林默掏出手机,翻出王文杰的联系方式。
电话接通时,对方正在地铁上,背景音嘈杂:林老师?
我爷爷的事......
你爷爷叫王建国吗?
那边突然安静了。
林默听见地铁报站声,然后是重物落地的闷响,大概是王文杰蹲在了地上:我爸说......说爷爷牺牲时怀里揣着个铜哨,是太奶奶用铜锅熔了打的。

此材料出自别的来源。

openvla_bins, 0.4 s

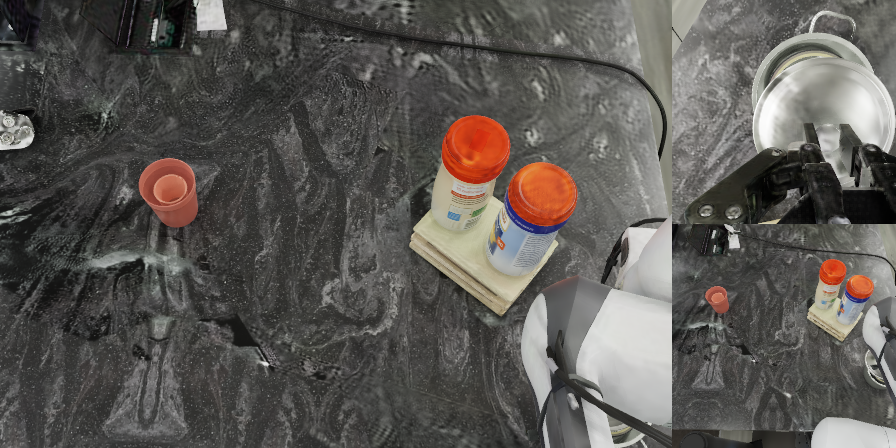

他的声音发抖,您......您怎么知道?
林默把信纸的照片发过去。
过了好久,电话里传来压抑的抽噎:我爷爷从没提过入党的事......他走的时候我才五岁,只记得他总说,小杰啊,人这一辈子,总得有点比命还金贵的东西。
现在我懂了......
当天晚上,林默的手机被消息提醒震得发烫。
他点开社交平台,新史观联盟的账号正挂着显眼的标题:七十年后追认一张带血的纸,意义何在?配图是王建国申请书的照片,评论区里有人阴阳怪气:作秀罢了死人能听见吗。
他握着手机坐在展馆台阶上,夜风掀起展柜的布帘——里面正陈列着王建国的铜哨和申请书复印件。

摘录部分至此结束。